Malin: After the practice sessions, they drew the teams out of a hat for gate positions, team Great Britain picked gate one, and I don't know where the American were, middle of the gate from memory. As you know the 125cc riders usually got the inside gate, and then the 500cc or 250cc rider would start from the middle of the start gate somewhere, so Rob Herring started in the middle. Being on a 125cc the chances were that I would get beaten into the first corner.
Q: How did your races go?
Malin: I had shocking starts, like 35th in the first corner in both races. We had a bolt on engine, but we didn't have a bolt on rider, but I was just clicking with that circuit, it wasn't the best I ever felt, but there was a lot of adrenaline and on some circuits you can attack the circuit better on a 125cc bike, but saying that we also had some long straights and the 250cc and 500cc bikes maintains a similar speed around the circuit. I was able to pass a lot of riders that day.
Q: Obviously your biggest rival in that race was American rider Jeff Emig?

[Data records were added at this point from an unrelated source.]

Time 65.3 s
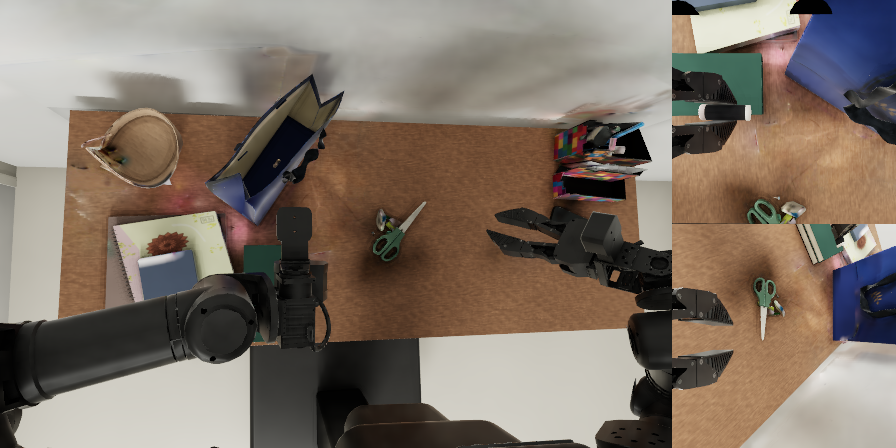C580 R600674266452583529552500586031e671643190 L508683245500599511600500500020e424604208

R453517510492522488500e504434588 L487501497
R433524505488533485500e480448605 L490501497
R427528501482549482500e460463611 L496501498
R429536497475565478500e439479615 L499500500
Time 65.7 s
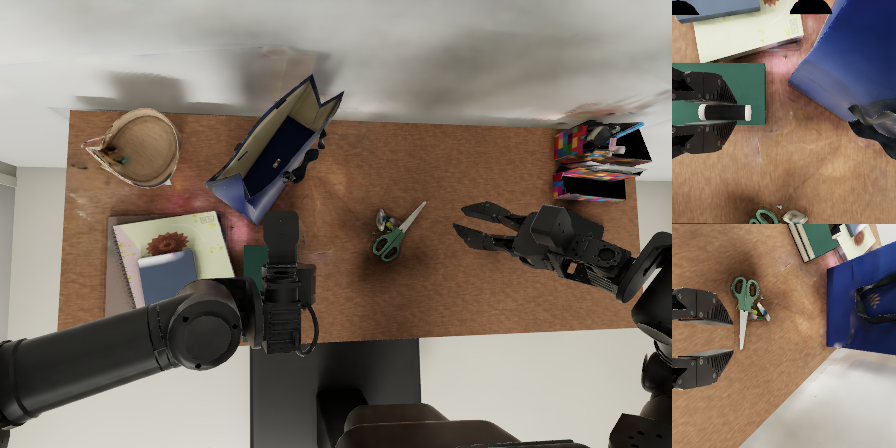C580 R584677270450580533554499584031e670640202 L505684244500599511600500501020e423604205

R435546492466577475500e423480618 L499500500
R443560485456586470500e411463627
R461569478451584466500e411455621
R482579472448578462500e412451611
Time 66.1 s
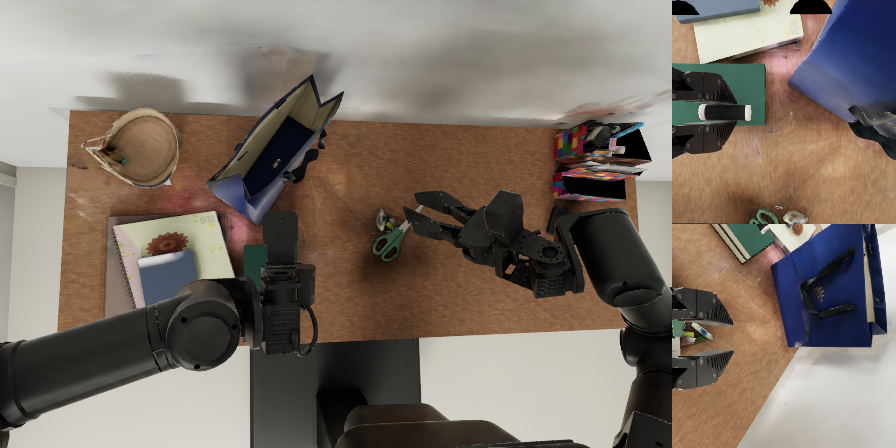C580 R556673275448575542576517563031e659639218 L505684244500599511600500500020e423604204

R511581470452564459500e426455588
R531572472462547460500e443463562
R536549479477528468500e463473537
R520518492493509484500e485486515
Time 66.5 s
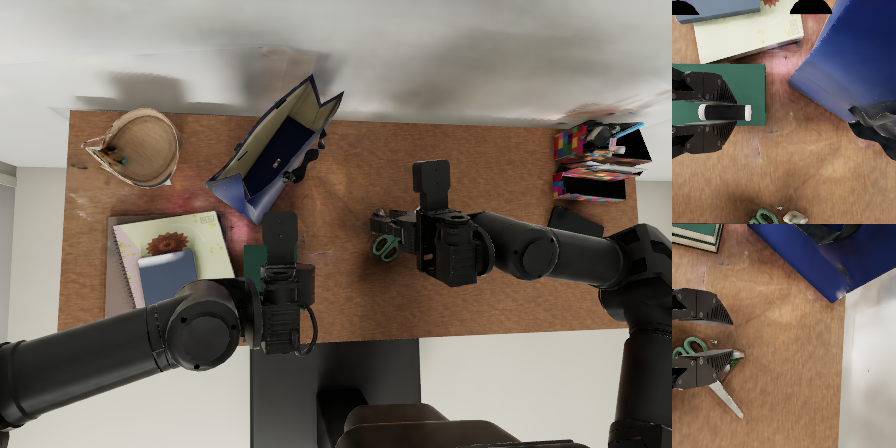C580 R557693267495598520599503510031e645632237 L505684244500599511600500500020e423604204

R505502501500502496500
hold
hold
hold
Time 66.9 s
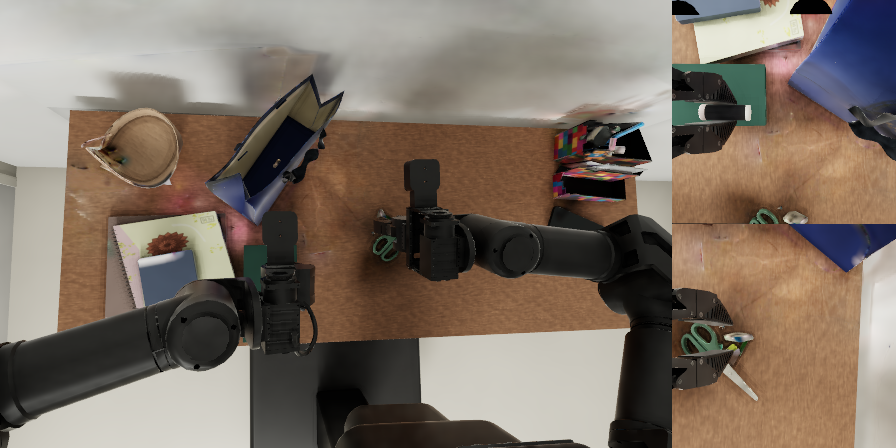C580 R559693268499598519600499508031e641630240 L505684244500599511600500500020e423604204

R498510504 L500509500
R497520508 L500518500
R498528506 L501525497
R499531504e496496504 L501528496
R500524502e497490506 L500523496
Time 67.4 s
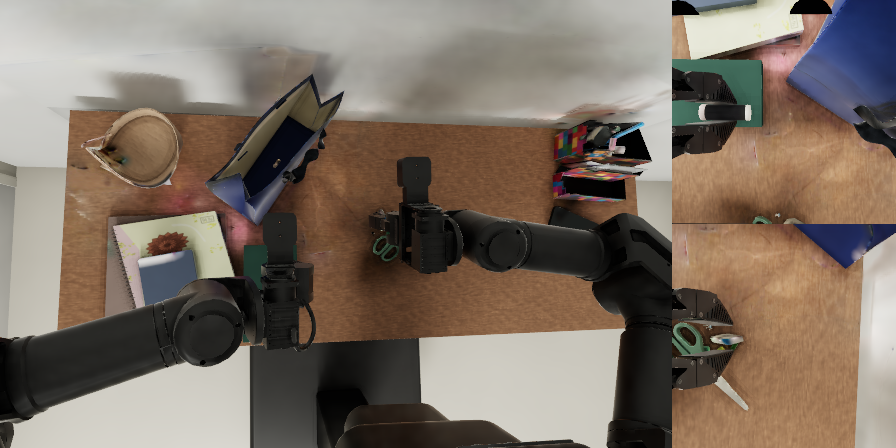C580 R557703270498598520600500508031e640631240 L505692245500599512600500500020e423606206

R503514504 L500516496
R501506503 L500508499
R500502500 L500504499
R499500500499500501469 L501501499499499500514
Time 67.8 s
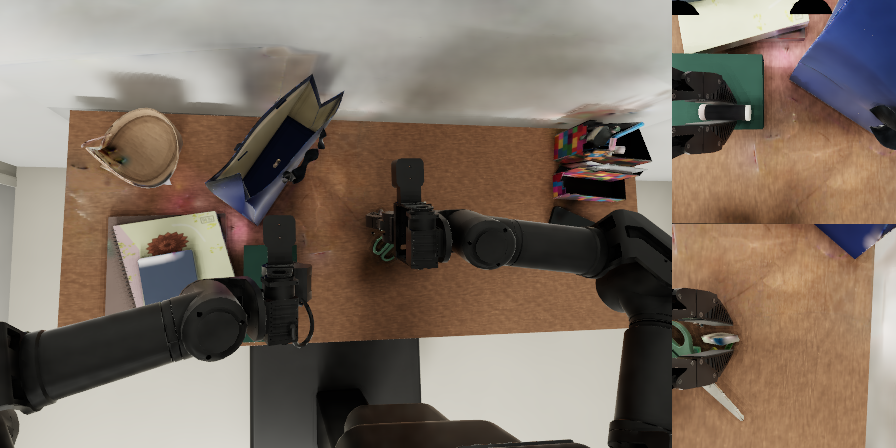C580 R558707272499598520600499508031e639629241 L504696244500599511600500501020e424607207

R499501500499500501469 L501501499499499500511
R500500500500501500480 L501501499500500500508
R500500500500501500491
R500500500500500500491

Malin: I started behind Jeff (Emig) in both races and passed him on both occasions. Obviously it was then up to him to follow me around. I had a lot of respect for him before he arrived; he was a proven rider in America and maybe the fastest 125cc rider in the World. He was picked ahead of Bobby Moore, who was World 125cc Champion. They decided to go with Emig and Moore didn't get the chance. Roy Jansson and I spoke after the weekend and he said they thought they had the 125cc class covered. No Bob Moore, because he wasn't there for America, Chiodi was riding in the 250cc class, and they looked down the list and thought there is nobody else. They didn't count on the performance of me, some of it was the bike, and some of it was down to me. I was carrying a lot of momentum in the corners and a lot of guys were going tight.